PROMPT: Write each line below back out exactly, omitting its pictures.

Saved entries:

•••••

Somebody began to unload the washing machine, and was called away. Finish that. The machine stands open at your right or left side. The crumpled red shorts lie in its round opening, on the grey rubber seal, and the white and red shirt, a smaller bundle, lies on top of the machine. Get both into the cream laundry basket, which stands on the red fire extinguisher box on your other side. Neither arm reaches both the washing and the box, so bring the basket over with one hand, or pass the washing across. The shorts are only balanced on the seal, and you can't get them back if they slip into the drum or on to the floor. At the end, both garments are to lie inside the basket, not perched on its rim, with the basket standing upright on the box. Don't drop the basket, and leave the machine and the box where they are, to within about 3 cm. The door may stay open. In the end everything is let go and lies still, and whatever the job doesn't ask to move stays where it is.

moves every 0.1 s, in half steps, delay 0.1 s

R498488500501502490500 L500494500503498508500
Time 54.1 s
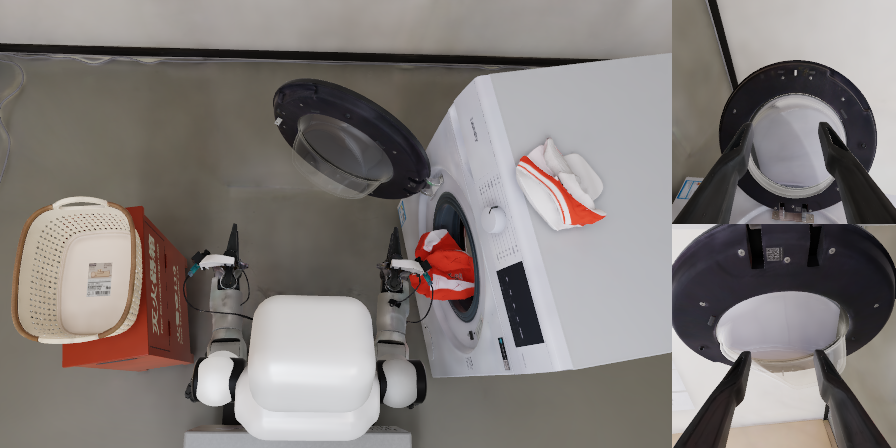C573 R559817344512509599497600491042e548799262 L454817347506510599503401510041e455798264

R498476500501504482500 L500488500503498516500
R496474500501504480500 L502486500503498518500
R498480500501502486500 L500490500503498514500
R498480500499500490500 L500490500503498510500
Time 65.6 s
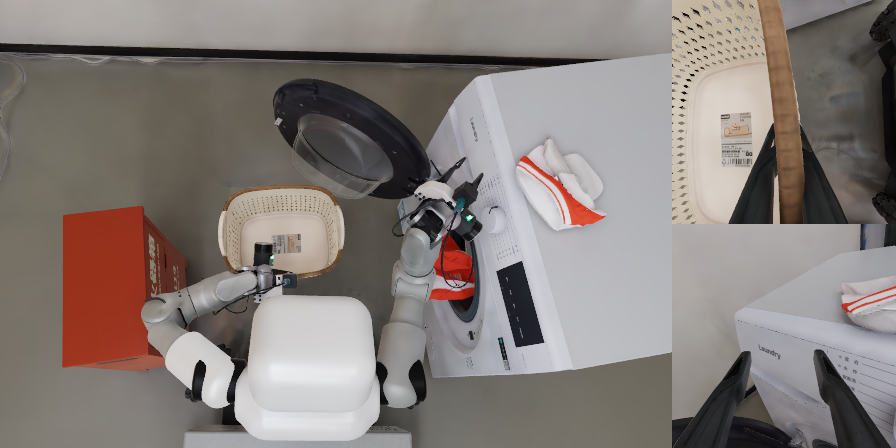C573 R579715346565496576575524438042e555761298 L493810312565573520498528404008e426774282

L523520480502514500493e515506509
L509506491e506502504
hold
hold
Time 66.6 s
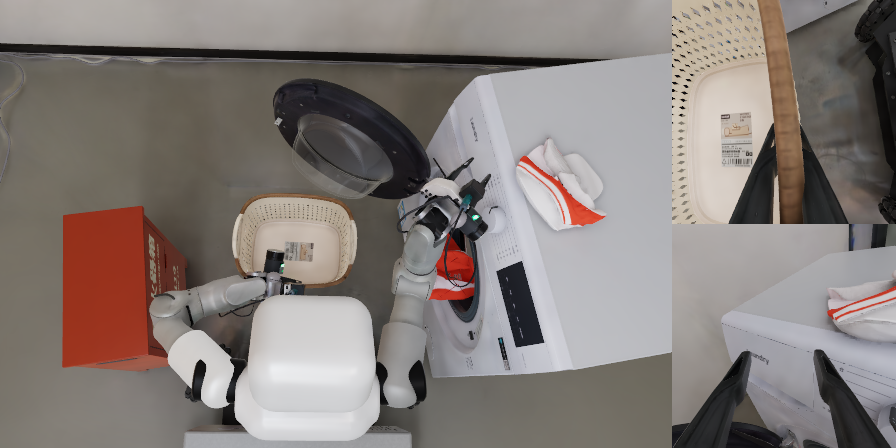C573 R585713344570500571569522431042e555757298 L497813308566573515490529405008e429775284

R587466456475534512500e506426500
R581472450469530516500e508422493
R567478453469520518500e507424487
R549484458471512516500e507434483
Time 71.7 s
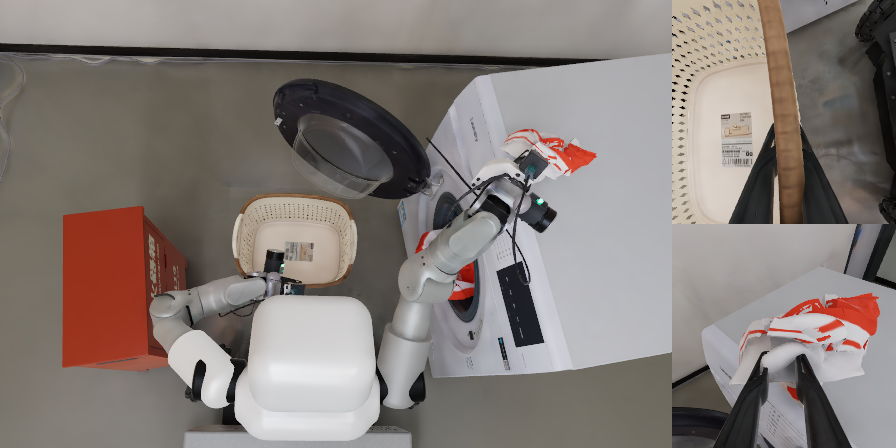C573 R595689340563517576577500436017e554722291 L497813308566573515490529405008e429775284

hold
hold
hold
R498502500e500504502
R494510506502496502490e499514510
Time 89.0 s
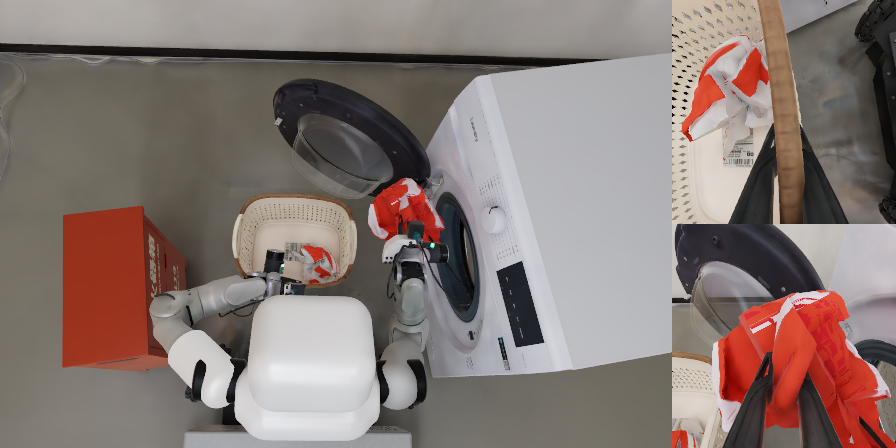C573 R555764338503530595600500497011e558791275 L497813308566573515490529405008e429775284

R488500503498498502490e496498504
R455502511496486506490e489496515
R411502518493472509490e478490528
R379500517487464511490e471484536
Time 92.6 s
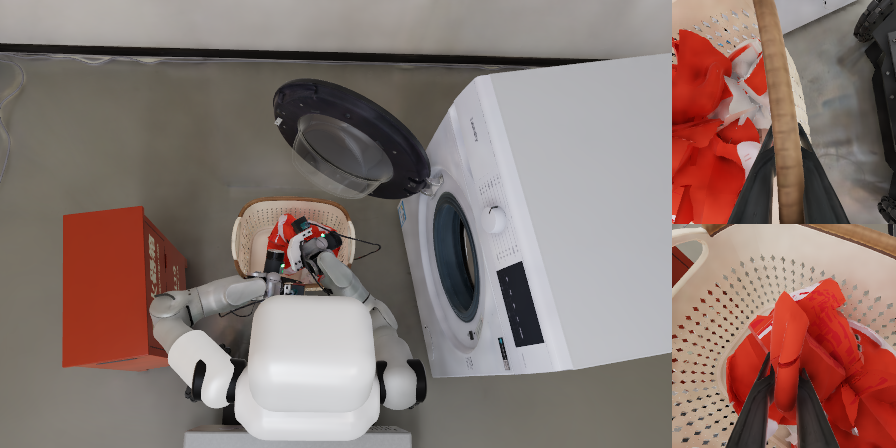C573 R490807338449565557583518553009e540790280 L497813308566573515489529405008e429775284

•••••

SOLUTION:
Somebody began to unload the washing machine, and was called away. Finish that. The machine stands open at your right or left side. The crumpled red shorts lie in its round opening, on the grey rubber seal, and the white and red shirt, a smaller bundle, lies on top of the machine. Get both into the cream laundry basket, which stands on the red fire extinguisher box on your other side. Neither arm reaches both the washing and the box, so bring the basket over with one hand, or pass the washing across. The shorts are only balanced on the seal, and you can't get them back if they slip into the drum or on to the floor. At the end, both garments are to lie inside the basket, not perched on its rim, with the basket standing upright on the box. Don't drop the basket, and leave the machine and the box where they are, to within about 3 cm. The door may stay open. In the end everything is let go and lies still, and whatever the job doesn't ask to move stays where it is.

moves every 0.1 s, in half steps, delay 0.1 s

R498488500501502490500 L500494500503498508500
Time 54.1 s
C573 R559817344512509599497600491042e548799262 L454817347506510599503401510041e455798264

R498476500501504482500 L500488500503498516500
R496474500501504480500 L502486500503498518500
R498480500501502486500 L500490500503498514500
R498480500499500490500 L500490500503498510500
Time 65.6 s
C573 R579715346565496576575524438042e555761298 L493810312565573520498528404008e426774282

L523520480502514500493e515506509
L509506491e506502504
hold
hold
Time 66.6 s
C573 R585713344570500571569522431042e555757298 L497813308566573515490529405008e429775284

R587466456475534512500e506426500
R581472450469530516500e508422493
R567478453469520518500e507424487
R549484458471512516500e507434483
Time 71.7 s
C573 R595689340563517576577500436017e554722291 L497813308566573515490529405008e429775284

hold
hold
hold
R498502500e500504502
R494510506502496502490e499514510
Time 89.0 s
C573 R555764338503530595600500497011e558791275 L497813308566573515490529405008e429775284

R488500503498498502490e496498504
R455502511496486506490e489496515
R411502518493472509490e478490528
R379500517487464511490e471484536
Time 92.6 s
C573 R490807338449565557583518553009e540790280 L497813308566573515489529405008e429775284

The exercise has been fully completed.